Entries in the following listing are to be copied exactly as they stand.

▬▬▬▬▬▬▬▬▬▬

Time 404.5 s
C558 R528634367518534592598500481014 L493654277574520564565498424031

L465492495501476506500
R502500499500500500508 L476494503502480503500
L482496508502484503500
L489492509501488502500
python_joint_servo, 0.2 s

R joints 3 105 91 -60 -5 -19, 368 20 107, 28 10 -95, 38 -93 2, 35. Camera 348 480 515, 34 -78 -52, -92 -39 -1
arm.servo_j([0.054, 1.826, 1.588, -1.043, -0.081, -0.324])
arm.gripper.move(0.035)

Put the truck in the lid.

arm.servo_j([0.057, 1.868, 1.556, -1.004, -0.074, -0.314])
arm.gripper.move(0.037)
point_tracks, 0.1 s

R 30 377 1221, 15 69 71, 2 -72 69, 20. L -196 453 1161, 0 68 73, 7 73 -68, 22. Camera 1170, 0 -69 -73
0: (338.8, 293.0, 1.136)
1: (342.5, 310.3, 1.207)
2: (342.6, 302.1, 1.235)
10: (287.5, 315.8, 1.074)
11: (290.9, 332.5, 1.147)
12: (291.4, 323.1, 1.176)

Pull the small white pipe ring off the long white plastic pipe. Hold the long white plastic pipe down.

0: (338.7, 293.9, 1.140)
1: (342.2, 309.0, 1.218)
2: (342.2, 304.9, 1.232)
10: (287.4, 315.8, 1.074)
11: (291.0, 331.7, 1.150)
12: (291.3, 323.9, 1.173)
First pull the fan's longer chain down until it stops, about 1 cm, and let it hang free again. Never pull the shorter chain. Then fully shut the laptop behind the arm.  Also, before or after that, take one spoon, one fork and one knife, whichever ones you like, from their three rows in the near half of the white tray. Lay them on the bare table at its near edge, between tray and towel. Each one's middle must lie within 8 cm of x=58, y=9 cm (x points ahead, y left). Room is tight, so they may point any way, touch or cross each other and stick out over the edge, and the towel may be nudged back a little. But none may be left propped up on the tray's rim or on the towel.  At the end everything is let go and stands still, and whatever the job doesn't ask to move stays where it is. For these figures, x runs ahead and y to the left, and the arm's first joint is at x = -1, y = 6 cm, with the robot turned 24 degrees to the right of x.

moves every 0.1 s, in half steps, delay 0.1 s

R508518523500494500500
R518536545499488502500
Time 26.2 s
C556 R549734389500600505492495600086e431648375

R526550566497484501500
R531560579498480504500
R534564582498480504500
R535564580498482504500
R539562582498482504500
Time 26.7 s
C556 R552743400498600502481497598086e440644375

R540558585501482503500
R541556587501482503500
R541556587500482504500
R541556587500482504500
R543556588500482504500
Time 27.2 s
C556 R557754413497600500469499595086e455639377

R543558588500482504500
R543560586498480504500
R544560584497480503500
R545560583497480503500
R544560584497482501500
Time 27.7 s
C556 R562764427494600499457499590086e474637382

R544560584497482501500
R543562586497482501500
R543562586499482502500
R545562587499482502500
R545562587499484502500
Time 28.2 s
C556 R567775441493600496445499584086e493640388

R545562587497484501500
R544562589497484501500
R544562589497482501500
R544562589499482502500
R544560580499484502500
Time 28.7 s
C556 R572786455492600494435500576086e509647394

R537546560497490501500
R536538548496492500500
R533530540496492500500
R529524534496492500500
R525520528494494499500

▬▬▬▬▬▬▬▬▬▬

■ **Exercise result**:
Time 404.5 s
C558 R528634367518534592598500481014 L493654277574520564565498424031

L465492495501476506500
R502500499500500500508 L476494503502480503500
L482496508502484503500
L489492509501488502500
python_joint_servo, 0.2 s

R joints 3 105 91 -60 -5 -19, 368 20 107, 28 10 -95, 38 -93 2, 35. Camera 348 480 515, 34 -78 -52, -92 -39 -1
arm.servo_j([0.054, 1.826, 1.588, -1.043, -0.081, -0.324])
arm.gripper.move(0.035)

Put the truck in the lid.

arm.servo_j([0.057, 1.868, 1.556, -1.004, -0.074, -0.314])
arm.gripper.move(0.037)
point_tracks, 0.1 s

R 30 377 1221, 15 69 71, 2 -72 69, 20. L -196 453 1161, 0 68 73, 7 73 -68, 22. Camera 1170, 0 -69 -73
0: (338.8, 293.0, 1.136)
1: (342.5, 310.3, 1.207)
2: (342.6, 302.1, 1.235)
10: (287.5, 315.8, 1.074)
11: (290.9, 332.5, 1.147)
12: (291.4, 323.1, 1.176)

Pull the small white pipe ring off the long white plastic pipe. Hold the long white plastic pipe down.

0: (338.7, 293.9, 1.140)
1: (342.2, 309.0, 1.218)
2: (342.2, 304.9, 1.232)
10: (287.4, 315.8, 1.074)
11: (291.0, 331.7, 1.150)
12: (291.3, 323.9, 1.173)
First pull the fan's longer chain down until it stops, about 1 cm, and let it hang free again. Never pull the shorter chain. Then fully shut the laptop behind the arm.  Also, before or after that, take one spoon, one fork and one knife, whichever ones you like, from their three rows in the near half of the white tray. Lay them on the bare table at its near edge, between tray and towel. Each one's middle must lie within 8 cm of x=58, y=9 cm (x points ahead, y left). Room is tight, so they may point any way, touch or cross each other and stick out over the edge, and the towel may be nudged back a little. But none may be left propped up on the tray's rim or on the towel.  At the end everything is let go and stands still, and whatever the job doesn't ask to move stays where it is. For these figures, x runs ahead and y to the left, and the arm's first joint is at x = -1, y = 6 cm, with the robot turned 24 degrees to the right of x.

moves every 0.1 s, in half steps, delay 0.1 s

R508518523500494500500
R518536545499488502500
Time 26.2 s
C556 R549734389500600505492495600086e431648375

R526550566497484501500
R531560579498480504500
R534564582498480504500
R535564580498482504500
R539562582498482504500
Time 26.7 s
C556 R552743400498600502481497598086e440644375

R540558585501482503500
R541556587501482503500
R541556587500482504500
R541556587500482504500
R543556588500482504500
Time 27.2 s
C556 R557754413497600500469499595086e455639377

R543558588500482504500
R543560586498480504500
R544560584497480503500
R545560583497480503500
R544560584497482501500
Time 27.7 s
C556 R562764427494600499457499590086e474637382

R544560584497482501500
R543562586497482501500
R543562586499482502500
R545562587499482502500
R545562587499484502500
Time 28.2 s
C556 R567775441493600496445499584086e493640388

R545562587497484501500
R544562589497484501500
R544562589497482501500
R544562589499482502500
R544560580499484502500
Time 28.7 s
C556 R572786455492600494435500576086e509647394

R537546560497490501500
R536538548496492500500
R533530540496492500500
R529524534496492500500
R525520528494494499500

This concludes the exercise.